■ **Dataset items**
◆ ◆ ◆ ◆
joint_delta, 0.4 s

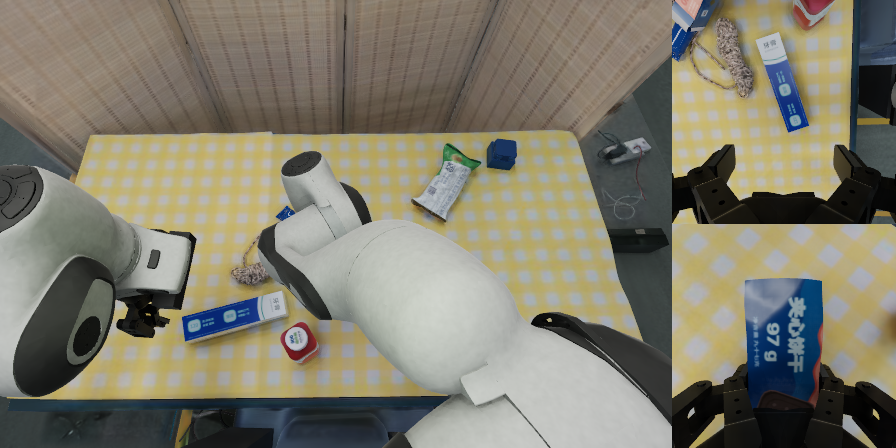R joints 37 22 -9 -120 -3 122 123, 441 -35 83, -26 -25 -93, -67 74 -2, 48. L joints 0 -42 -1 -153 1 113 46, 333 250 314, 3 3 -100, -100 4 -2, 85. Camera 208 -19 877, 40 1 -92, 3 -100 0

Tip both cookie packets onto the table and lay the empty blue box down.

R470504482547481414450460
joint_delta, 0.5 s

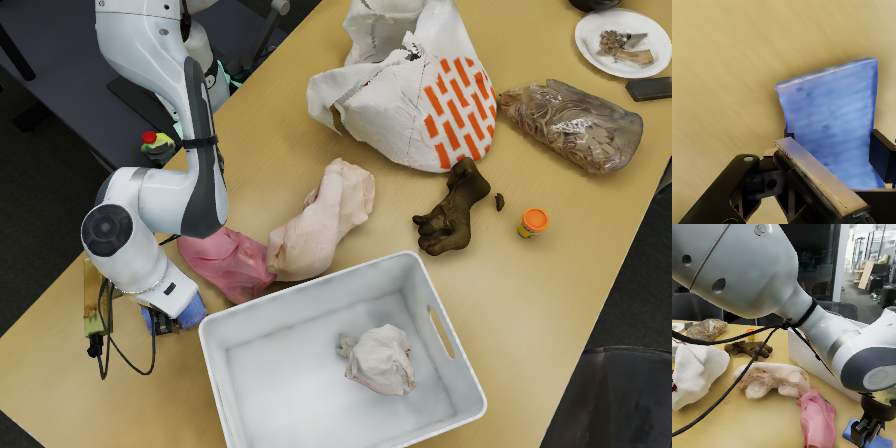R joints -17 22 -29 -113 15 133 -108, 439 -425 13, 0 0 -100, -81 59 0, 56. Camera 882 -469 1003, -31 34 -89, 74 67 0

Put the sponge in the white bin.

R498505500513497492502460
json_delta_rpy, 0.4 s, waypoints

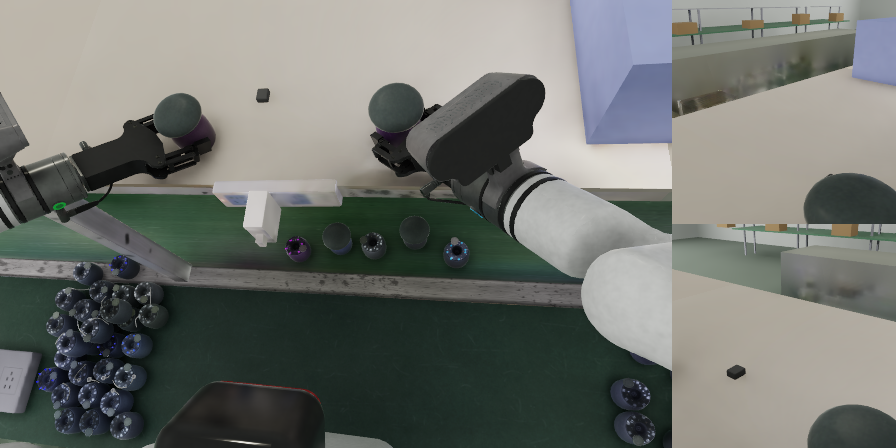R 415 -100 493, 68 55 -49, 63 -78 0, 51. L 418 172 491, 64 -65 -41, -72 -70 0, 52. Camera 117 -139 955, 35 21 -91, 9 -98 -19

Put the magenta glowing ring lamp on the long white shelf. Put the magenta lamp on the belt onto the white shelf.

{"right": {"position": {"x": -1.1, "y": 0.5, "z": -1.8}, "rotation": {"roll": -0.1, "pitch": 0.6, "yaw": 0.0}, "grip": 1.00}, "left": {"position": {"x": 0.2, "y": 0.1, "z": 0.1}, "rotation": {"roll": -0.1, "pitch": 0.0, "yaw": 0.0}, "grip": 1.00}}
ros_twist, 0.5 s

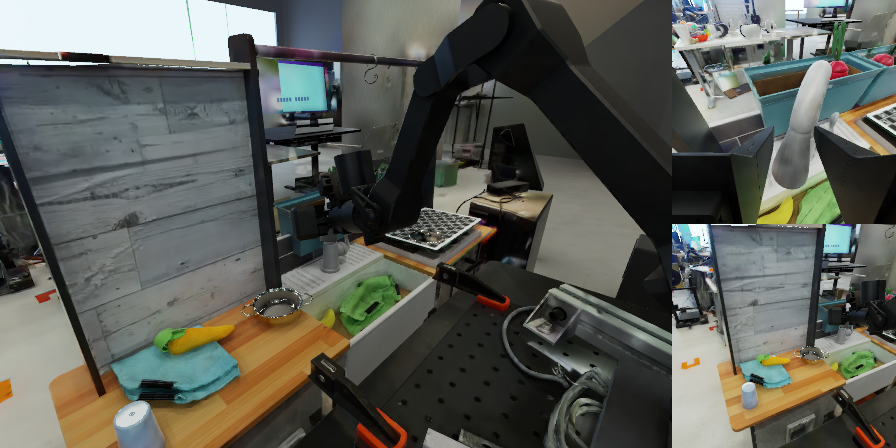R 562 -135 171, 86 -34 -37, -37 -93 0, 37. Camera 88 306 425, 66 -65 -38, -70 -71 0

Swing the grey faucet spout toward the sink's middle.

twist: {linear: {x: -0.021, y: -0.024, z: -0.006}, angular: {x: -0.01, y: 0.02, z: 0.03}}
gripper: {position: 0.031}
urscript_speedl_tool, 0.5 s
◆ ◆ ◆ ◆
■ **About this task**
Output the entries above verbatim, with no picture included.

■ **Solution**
joint_delta, 0.4 s

R joints 37 22 -9 -120 -3 122 123, 441 -35 83, -26 -25 -93, -67 74 -2, 48. L joints 0 -42 -1 -153 1 113 46, 333 250 314, 3 3 -100, -100 4 -2, 85. Camera 208 -19 877, 40 1 -92, 3 -100 0

Tip both cookie packets onto the table and lay the empty blue box down.

R470504482547481414450460
joint_delta, 0.5 s

R joints -17 22 -29 -113 15 133 -108, 439 -425 13, 0 0 -100, -81 59 0, 56. Camera 882 -469 1003, -31 34 -89, 74 67 0

Put the sponge in the white bin.

R498505500513497492502460
json_delta_rpy, 0.4 s, waypoints

R 415 -100 493, 68 55 -49, 63 -78 0, 51. L 418 172 491, 64 -65 -41, -72 -70 0, 52. Camera 117 -139 955, 35 21 -91, 9 -98 -19

Put the magenta glowing ring lamp on the long white shelf. Put the magenta lamp on the belt onto the white shelf.

{"right": {"position": {"x": -1.1, "y": 0.5, "z": -1.8}, "rotation": {"roll": -0.1, "pitch": 0.6, "yaw": 0.0}, "grip": 1.00}, "left": {"position": {"x": 0.2, "y": 0.1, "z": 0.1}, "rotation": {"roll": -0.1, "pitch": 0.0, "yaw": 0.0}, "grip": 1.00}}
ros_twist, 0.5 s

R 562 -135 171, 86 -34 -37, -37 -93 0, 37. Camera 88 306 425, 66 -65 -38, -70 -71 0

Swing the grey faucet spout toward the sink's middle.

twist: {linear: {x: -0.021, y: -0.024, z: -0.006}, angular: {x: -0.01, y: 0.02, z: 0.03}}
gripper: {position: 0.031}
urscript_speedl_tool, 0.5 s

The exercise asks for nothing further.